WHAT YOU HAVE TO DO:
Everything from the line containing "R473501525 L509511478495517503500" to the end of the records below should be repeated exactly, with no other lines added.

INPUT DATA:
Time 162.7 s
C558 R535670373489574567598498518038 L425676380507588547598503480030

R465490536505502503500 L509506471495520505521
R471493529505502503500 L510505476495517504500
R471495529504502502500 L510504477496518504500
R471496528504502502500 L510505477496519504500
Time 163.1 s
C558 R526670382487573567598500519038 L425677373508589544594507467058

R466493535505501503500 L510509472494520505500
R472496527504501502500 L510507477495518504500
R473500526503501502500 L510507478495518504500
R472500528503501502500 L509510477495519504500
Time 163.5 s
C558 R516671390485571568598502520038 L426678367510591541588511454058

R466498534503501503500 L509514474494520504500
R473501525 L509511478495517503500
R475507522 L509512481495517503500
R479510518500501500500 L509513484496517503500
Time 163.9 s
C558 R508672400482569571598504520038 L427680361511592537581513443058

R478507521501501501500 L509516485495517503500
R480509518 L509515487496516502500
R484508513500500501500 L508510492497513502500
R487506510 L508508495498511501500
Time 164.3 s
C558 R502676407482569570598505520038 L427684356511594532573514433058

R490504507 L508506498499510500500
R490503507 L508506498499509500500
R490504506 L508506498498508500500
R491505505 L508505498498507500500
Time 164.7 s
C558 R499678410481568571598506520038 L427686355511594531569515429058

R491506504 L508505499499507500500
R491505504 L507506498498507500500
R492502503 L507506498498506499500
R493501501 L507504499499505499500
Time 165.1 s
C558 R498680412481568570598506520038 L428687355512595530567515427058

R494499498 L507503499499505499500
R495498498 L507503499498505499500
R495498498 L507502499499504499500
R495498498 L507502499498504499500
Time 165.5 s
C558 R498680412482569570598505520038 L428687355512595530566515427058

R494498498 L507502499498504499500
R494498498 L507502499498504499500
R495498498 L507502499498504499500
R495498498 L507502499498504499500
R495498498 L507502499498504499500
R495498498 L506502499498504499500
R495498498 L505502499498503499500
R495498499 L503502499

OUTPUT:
R473501525 L509511478495517503500
R475507522 L509512481495517503500
R479510518500501500500 L509513484496517503500
Time 163.9 s
C558 R508672400482569571598504520038 L427680361511592537581513443058

R478507521501501501500 L509516485495517503500
R480509518 L509515487496516502500
R484508513500500501500 L508510492497513502500
R487506510 L508508495498511501500
Time 164.3 s
C558 R502676407482569570598505520038 L427684356511594532573514433058

R490504507 L508506498499510500500
R490503507 L508506498499509500500
R490504506 L508506498498508500500
R491505505 L508505498498507500500
Time 164.7 s
C558 R499678410481568571598506520038 L427686355511594531569515429058

R491506504 L508505499499507500500
R491505504 L507506498498507500500
R492502503 L507506498498506499500
R493501501 L507504499499505499500
Time 165.1 s
C558 R498680412481568570598506520038 L428687355512595530567515427058

R494499498 L507503499499505499500
R495498498 L507503499498505499500
R495498498 L507502499499504499500
R495498498 L507502499498504499500
Time 165.5 s
C558 R498680412482569570598505520038 L428687355512595530566515427058

R494498498 L507502499498504499500
R494498498 L507502499498504499500
R495498498 L507502499498504499500
R495498498 L507502499498504499500
R495498498 L507502499498504499500
R495498498 L506502499498504499500
R495498498 L505502499498503499500
R495498499 L503502499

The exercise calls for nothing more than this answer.